A tutta velocità, in controtendenza sul resto d’Italia. Il mercato immobiliare direzionale della Città metropolitana milanese registra una variazione annua delle transazioni del 35,3%, a fronte di un decremento medio del 3,4% per il resto del territorio metropolitano. I prezzi medi degli uffici alla fine dell’anno scorso si sono attestati a 4.357 euro al metro quadrato, in leggero incremento (+0,2%) sull’anno precedente. Lo confermano le rilevazioni congiunte di Assolombarda, Camere di Commercio di Milano e Monza e Brianza, Nomisma, Tema e Fimaa Milano Monza e Brianza.

Nel 2016, secondo un rapporto di Scenari Immobiliari, l’incremento di superficie scambiata ha superato del 14,3% i valori conseguiti l’anno precedente, arrivando a quota 320mila mq (erano 280mila nel 2015).

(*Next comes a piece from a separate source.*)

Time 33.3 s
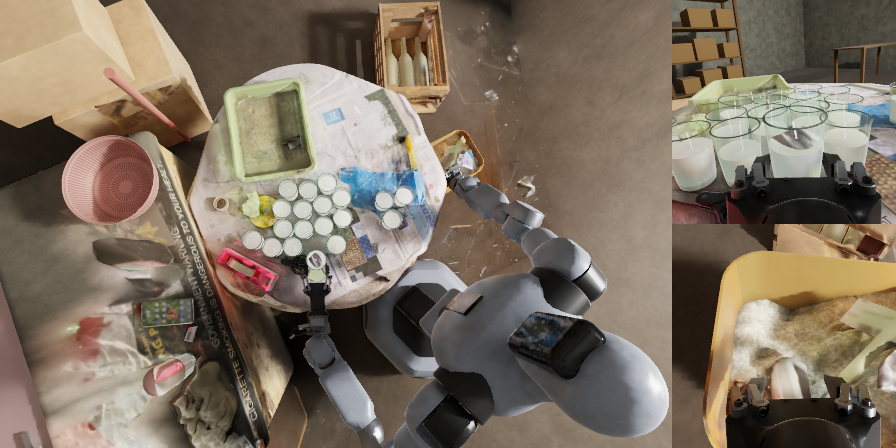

Nell’ultimo biennio nel capoluogo lombardo si sono registrati investimenti di provenienza estera per oltre 4 miliardi di euro, la metà di quanto investito in tutto il Paese. Le previsioni (sulla base delle indicazioni raccolte tra gli operatori) parlano di cifre superiori nel prossimo biennio.

Gli acquisti dell’ultimo triennio riguardano uffici per quasi il 60%, seguiti da commerciale e da trasformazione delle aree. A trainare le compravendite sono soprattutto i fondi, decisi a puntare su riqualificazioni e rigenerazione urbana: secondo Scenari Immobiliari, hanno oggi in portafoglio (in tutta Italia) circa 24,5 miliardi, di cui 8 negli uffici, 8,7 nel retail e 3,5 in hotel e ospitalità.

Uno degli esempi più recenti dell’attivismo dei fondi, a Milano, è la riqualificazione di piazza Cordusio, appannaggio della cinese Fosun e delle americane Hines e Blackstone, quest’ultima assoluta protagonista a Milano. Significativi, però, anche gli investimenti di altre realtà made in Usa, come Cerberus, Barings e Texas pacific group. Il fondo sovrano del Qatar, invece, ha rotto gli indugi nel 2006, con l’operazione legata all’hotel Gallia, e poi ha allargato la sua presenza rilevando recentemente, da Hines, il 100% di Porta Nuova. Sempre nell’ospitalità, il Principe di Savoia è di proprietà del sultano di Brunei, mentre sono attivi, in Italia, anche fondi inglesi, francesi e tedeschi, questi ultimi in arretramento rispetto al passato. Anche tralasciando il rinascimento degli ultimi anni, il bacino di riferimento è ampio: la Città metropolitana di Milano vanta una dotazione di uffici stimata in oltre 14 milioni di mq, di cui oltre 10 a Milano e 3,7 nel resto del territorio.

Il positivo trend direzionale coinvolge anche gli immobili industriali: secondo l’Osservatorio congiunto di Assolombarda le compravendite sono in calo nel capoluogo, ma aumentano nel resto del territorio, con una variazione annua dell’1,6%. In 5 anni l’andamento delle imprese della Città metropolitana si è mantenuto positivo: i flussi di iscrizioni di nuove attività (circa 24mila nuove imprese l’anno) hanno superato le cessazioni, con un saldo positivo pari in media a circa 6.770 nuove iscrizioni all’anno.